Ibogaine comes from the root bark of Tabernanthe iboga, a plant the Bwiti religion of Central Africa has used as a sacrament for centuries. The knowledge that this plant could change lives originated with Indigenous practitioners, not clinical researchers. Developing ibogaine into a pharmaceutical product without acknowledging, consulting, or compensating these communities follows a documented historical pattern of extracting Indigenous knowledge for commercial gain — with nothing returned.

Can ibogaine cure addiction on its own?

No. Ibogaine interrupts addiction — it can eliminate withdrawal symptoms within hours, dramatically reduce cravings, and open a 2-to-12-week window of elevated neuroplasticity. But lasting recovery depends on what happens after treatment: structured integration, education, new daily practices, community support, and the deliberate rebuilding of purpose and identity. This is why Nekawa's program includes 10 days of preparation and 15 days of post-treatment integration — not just the treatment itself.

What is Nekawa's position on the executive order?
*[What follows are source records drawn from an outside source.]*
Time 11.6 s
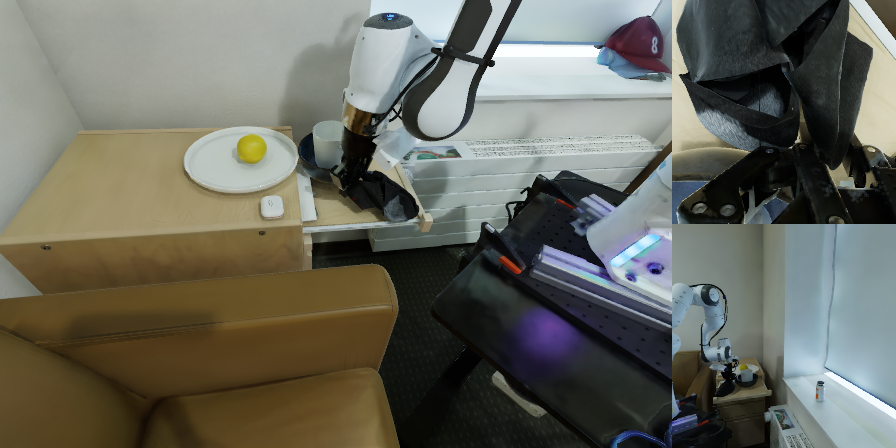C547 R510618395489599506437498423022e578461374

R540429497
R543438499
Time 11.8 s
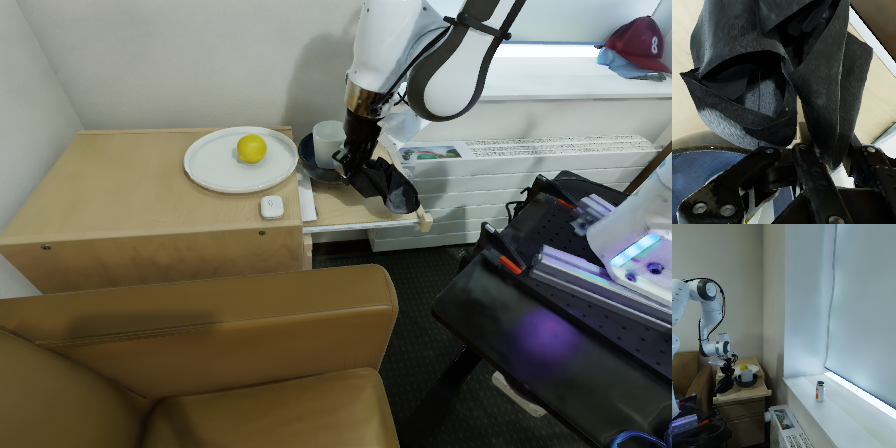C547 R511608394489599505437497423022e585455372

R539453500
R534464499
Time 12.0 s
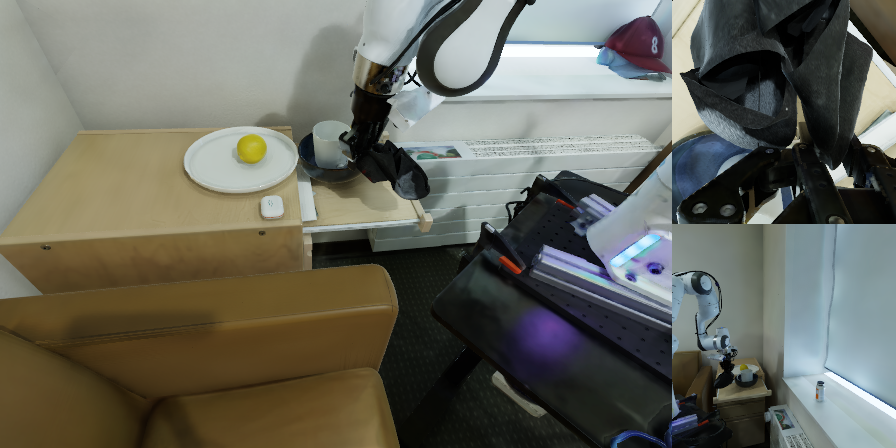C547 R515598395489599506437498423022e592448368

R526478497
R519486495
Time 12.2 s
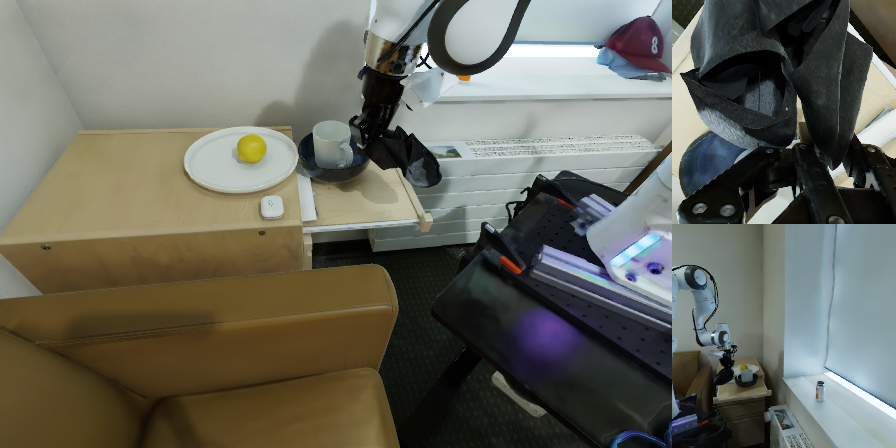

We support expanded access to ibogaine and recognize the order's significance in acknowledging psychedelic medicine's therapeutic potential. Our concern is with what was left out: no Indigenous representation, no benefit-sharing mechanisms, no integration standards, and no investment in new post-treatment care models. The order opens a door. The question is who builds the room behind it — and whether the people who carried this medicine for centuries are invited inside.